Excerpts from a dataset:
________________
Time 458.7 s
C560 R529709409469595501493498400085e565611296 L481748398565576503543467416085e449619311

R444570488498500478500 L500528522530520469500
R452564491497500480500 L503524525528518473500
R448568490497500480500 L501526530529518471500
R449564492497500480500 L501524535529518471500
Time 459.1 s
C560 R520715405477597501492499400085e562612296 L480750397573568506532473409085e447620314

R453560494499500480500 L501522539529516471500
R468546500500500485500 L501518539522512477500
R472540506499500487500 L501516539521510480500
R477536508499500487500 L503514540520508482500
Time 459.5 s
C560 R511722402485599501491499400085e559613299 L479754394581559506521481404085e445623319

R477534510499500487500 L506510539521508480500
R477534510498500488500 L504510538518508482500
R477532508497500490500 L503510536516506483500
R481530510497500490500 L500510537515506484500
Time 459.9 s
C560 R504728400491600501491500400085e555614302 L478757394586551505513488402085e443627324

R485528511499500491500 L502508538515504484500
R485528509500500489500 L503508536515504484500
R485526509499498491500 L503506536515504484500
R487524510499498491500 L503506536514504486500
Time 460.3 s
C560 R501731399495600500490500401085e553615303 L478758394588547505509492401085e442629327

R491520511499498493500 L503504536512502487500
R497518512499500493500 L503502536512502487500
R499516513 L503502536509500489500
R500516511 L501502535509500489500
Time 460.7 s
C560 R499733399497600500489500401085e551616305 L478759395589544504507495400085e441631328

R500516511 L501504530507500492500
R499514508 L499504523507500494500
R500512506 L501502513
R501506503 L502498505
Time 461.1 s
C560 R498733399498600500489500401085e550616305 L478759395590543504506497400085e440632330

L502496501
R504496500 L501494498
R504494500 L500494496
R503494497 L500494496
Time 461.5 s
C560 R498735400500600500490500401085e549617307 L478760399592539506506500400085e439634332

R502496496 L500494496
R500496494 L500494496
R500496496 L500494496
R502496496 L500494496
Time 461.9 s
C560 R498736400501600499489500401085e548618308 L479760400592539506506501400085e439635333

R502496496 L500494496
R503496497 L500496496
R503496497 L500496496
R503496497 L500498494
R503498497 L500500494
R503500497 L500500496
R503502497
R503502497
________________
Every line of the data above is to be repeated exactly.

Time 458.7 s
C560 R529709409469595501493498400085e565611296 L481748398565576503543467416085e449619311

R444570488498500478500 L500528522530520469500
R452564491497500480500 L503524525528518473500
R448568490497500480500 L501526530529518471500
R449564492497500480500 L501524535529518471500
Time 459.1 s
C560 R520715405477597501492499400085e562612296 L480750397573568506532473409085e447620314

R453560494499500480500 L501522539529516471500
R468546500500500485500 L501518539522512477500
R472540506499500487500 L501516539521510480500
R477536508499500487500 L503514540520508482500
Time 459.5 s
C560 R511722402485599501491499400085e559613299 L479754394581559506521481404085e445623319

R477534510499500487500 L506510539521508480500
R477534510498500488500 L504510538518508482500
R477532508497500490500 L503510536516506483500
R481530510497500490500 L500510537515506484500
Time 459.9 s
C560 R504728400491600501491500400085e555614302 L478757394586551505513488402085e443627324

R485528511499500491500 L502508538515504484500
R485528509500500489500 L503508536515504484500
R485526509499498491500 L503506536515504484500
R487524510499498491500 L503506536514504486500
Time 460.3 s
C560 R501731399495600500490500401085e553615303 L478758394588547505509492401085e442629327

R491520511499498493500 L503504536512502487500
R497518512499500493500 L503502536512502487500
R499516513 L503502536509500489500
R500516511 L501502535509500489500
Time 460.7 s
C560 R499733399497600500489500401085e551616305 L478759395589544504507495400085e441631328

R500516511 L501504530507500492500
R499514508 L499504523507500494500
R500512506 L501502513
R501506503 L502498505
Time 461.1 s
C560 R498733399498600500489500401085e550616305 L478759395590543504506497400085e440632330

L502496501
R504496500 L501494498
R504494500 L500494496
R503494497 L500494496
Time 461.5 s
C560 R498735400500600500490500401085e549617307 L478760399592539506506500400085e439634332

R502496496 L500494496
R500496494 L500494496
R500496496 L500494496
R502496496 L500494496
Time 461.9 s
C560 R498736400501600499489500401085e548618308 L479760400592539506506501400085e439635333

R502496496 L500494496
R503496497 L500496496
R503496497 L500496496
R503496497 L500498494
R503498497 L500500494
R503500497 L500500496
R503502497
R503502497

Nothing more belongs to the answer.